Hikmet şairi Nabi'den ahlaki öğütler
17. yüzyılda yaşamış önemli şairlerden Nabi, edebiyata tefekkür anlayışını getirdi. Arapça ve Farsça "yok" anlamına gelen "Nâ" ve "bî" kelimelerinden oluşan Nabi mahlasını kullanan şair, şiirlerinde insanlara yol gösteren öğütlerde bulundu. Onun bu öğütlerden oluşan Hayriye adlı eseri, her dönem okunup oldukça sevildi. Sizler için hikmet şairi Nabi'den öğütleri derledik.
Giriş Tarihi: 04.12.2019
09:12
Güncelleme Tarihi: 04.12.2019
09:36
Şanlıurfa'da 1642 yılında dünyaya gelen şair Nabi' nin çocukluğu, yokluk ve sefalet içerisinde geçti. Nabi, 24 yaşında İstanbul'a giderek eğitimine burada devam etti. Şiire yatkın olan Nabi, kısa süre içerisinde dönemin başkentinde tanınarak Damat Mustafa Paşa'nın katibi olarak görevlendirildi.

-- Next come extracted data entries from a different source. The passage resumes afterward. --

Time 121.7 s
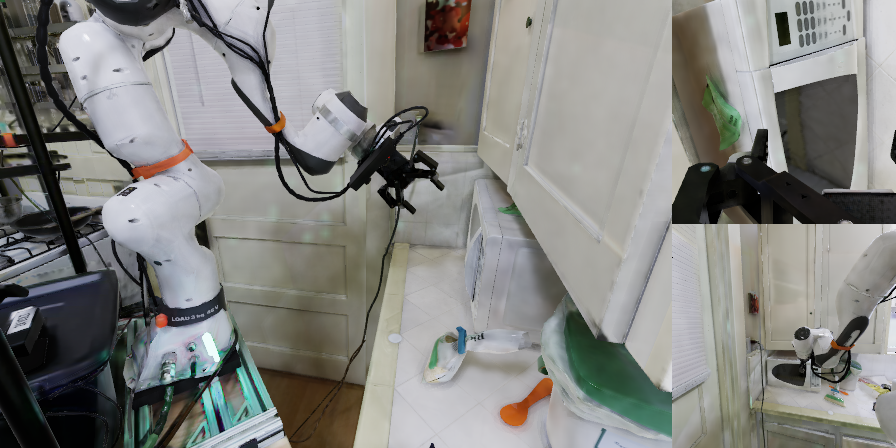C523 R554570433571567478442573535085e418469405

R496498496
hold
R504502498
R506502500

Damat Mustafa Paşa, Padişah 4. Mehmet'in sürekli yakın çevresinde bulunduğundan şair Nabi'nin şiirdeki ustalığı da zamanla kulaktan kulağa yayıldı. Şair Nabi, Padişah 4. Mehmet'in şehzadeleri için Edirne'de düzenlenen sünnet şenliklerini anlattığı ilk yapıtı "Surname " adlı mesneviyi ise 1675 yılında hazırladı. Ardından kutsal topraklara hac farizası için giden duayen şair, bu beldelerdeki izlenimlerini ise 1678 yılında "Tuhfetül Harameyn" adlı kitapta okurlarıyla paylaştı.
Nabi, adeta hayatının değişmesine vesile olan ve kendisini kollayan Damat Mustafa Paşa'nın 1686'da vefatı üzerine Halep'e yerleşti. Yaklaşık 25 yıl Halep'te yaşayan Nabi, eserlerinin birçoğunu da bu ilham dolu kentte kaleme aldı. Burada oğlu Ebulhayr nazarında, dönemin gençlerine öğütlerini kapsayan üçüncü eseri "Hayriyye" adlı ünlü mesneviyi yayınladı.

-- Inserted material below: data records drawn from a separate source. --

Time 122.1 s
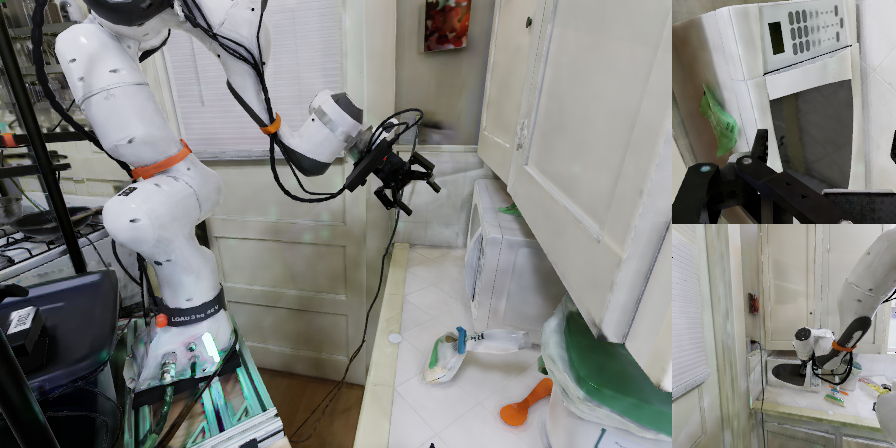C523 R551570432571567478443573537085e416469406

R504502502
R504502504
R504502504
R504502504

Halep Valisi Baltacı Mehmet Paşa sadrazam olunca Nabi'yi de yanına aldı. Bu dönemlerde şair Nabi, darphane eminliği, baş eğitmenlik gibi görevlerde bulundu. Nabi'nin diğer eserleri arasında ise Türkçe Divan, Farsça Divan, Hayrabad, Terceme-i Hadis-i Erbain, Fetihname-i Kamaniçe, Zeyl-i Siyer-i Veysi ve Münşeat yer alıyor.
13 Nisan 1712 tarihinde vefat eden Şair Nabi, Üsküdar'da Karacaahmet Mezarlığı'na defnedildi. Zamanla tahrip olan Nabi'nin mezarı ise dönemin padişahları II. Mahmut ve II. Abdülhamit Han tarafından da tamir ettirildi.